他抓著剪刀衝著「岑梓白」發出了一聲低吼。
「閉嘴閉嘴閉嘴——」
最後他直接伸手,一把扯出了頭顱口中那條濕潤紅軟的舌頭剪了下去。
帶有濃重腥臭味的血液,從舌頭的斷裂處湧出來。
「唔……」
「岑梓白」發出了一聲悶哼。
他的絮叨終於停止了。
甘棠大口大口地喘著氣。
然後他踉蹌著起身將手伸入怪物因為凝著血液,摸上去格外濕滑的頭髮,他就那樣拽著「岑梓白」的頭髮,提著那顆頭,一搖一擺走進了廚房。
他不太熟練地點起了老式爐灶里的火。
火舌鮮紅,黑煙滾滾。
柴火的氣息混合著熱氣撲面而來。
而甘棠對此恍若未覺,他只是擰著眉頭,自顧自的將「岑梓白」滿是血污的頭顱硬生生塞進了燃著火的火灶腔膛之中。
既然是蟲子,應該也只能用這種方式來處理了吧。
甘棠在心中平靜地想著。他看著火舌一下子填上了怪物的頭髮和皮膚,空氣中瞬間溢滿了蛋白質被燒焦時特有的惡臭。灶膛處傳來噼啪作響的聲音,男生原本英俊的面頰上迅速冒出了大團大團的水泡,無數蒼白蠕動的「線團」裹挾著半凝固的血塊從頭顱的竅孔中瘋狂湧出,但很快就火焰吞噬,燒成黑而焦縮的一團簌簌滾落在爐灰之中。
「糖……糖……」
可是,「岑梓白」已經被燒焦的口舌卻再次開始蠕動,從頭顱的深處,再一次傳來了怪物對甘棠的呼喚,那聲音就像是從噩夢中傳出來的一樣。

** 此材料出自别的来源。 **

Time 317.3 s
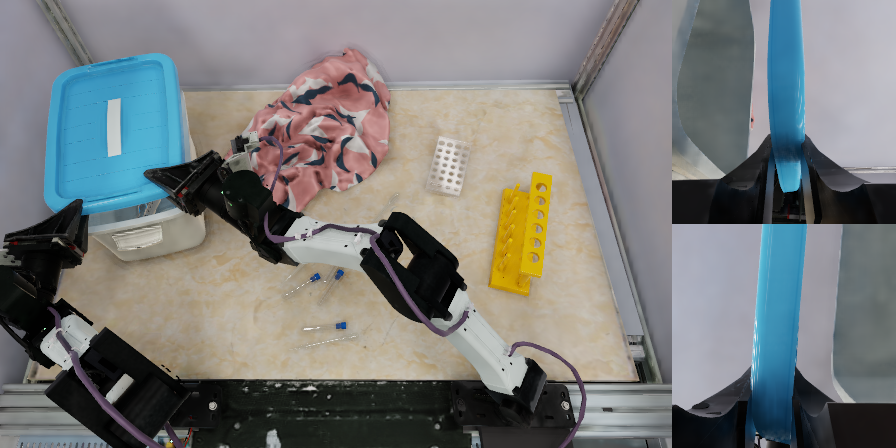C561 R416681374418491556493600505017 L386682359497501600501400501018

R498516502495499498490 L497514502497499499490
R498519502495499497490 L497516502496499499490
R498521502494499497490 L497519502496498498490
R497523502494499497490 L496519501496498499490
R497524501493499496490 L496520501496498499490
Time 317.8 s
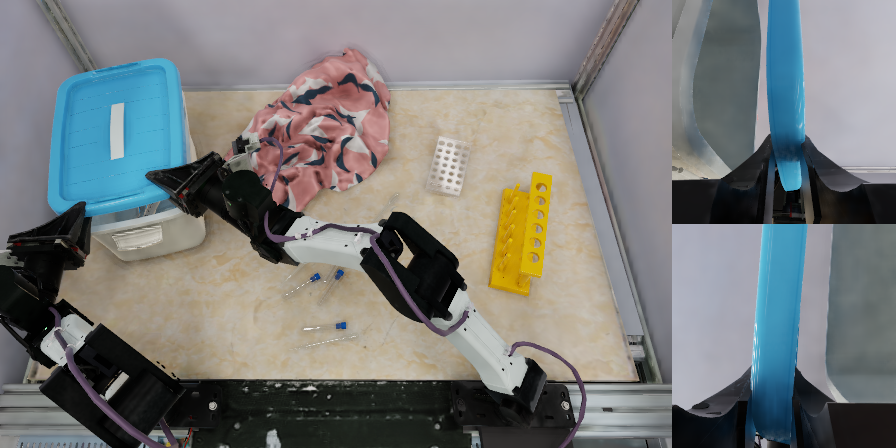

「不要……這樣……」它艱難地開口道,詭異的是,哪怕到了這一刻,它的聲音聽上去就是那麼的無害,甚至還帶著些許軟弱和為難,「如果我被消滅了……對你來說會很……危險……它們太喜歡你了,我們都很喜歡你……但不、它們所有的思維能力都來自於……我的映射……它們會比我更……粗暴……它們太貪婪了……它們……會……不擇手……它們會傷害你……糖糖……」
「放我出來……糖糖……」
「只有我能保護你……」
「糖糖……」
「糖……」
……
隨著火勢逐漸變得旺盛,那顆頭顱也變得愈發焦黑。漸漸的,漸漸的,它的囈語消失在了噼啪作響的火光中。
甘棠一眨不眨盯著「岑梓白」。
在高溫的作用下,爐腔中的空氣有了些許水波似的顫動,以至於那顆一點點被燒掉了所有軟組織,顯露出頭骨形態的頭顱,此時看上去就像正在咧嘴衝著甘棠微微直笑。
甘棠的眼睛和臉頰都被撲面而來的熱氣扎得生疼,可他一點也捨不得挪開視線。
隨著怪物逐漸失去活性,他的心也漸漸變得輕盈,不知不覺中,疲倦和睏倦,就像潮水一般慢慢地湧上來吞沒了甘棠原本就已經搖搖欲墜的神智。
就連甘棠自己都發現自己終於蜷縮著身子,在燃燒的灶膛前合上了眼睛。
他做了一個夢。
而夢的內容,來自於那隻怪物精心向他描繪的,地獄一般的未來。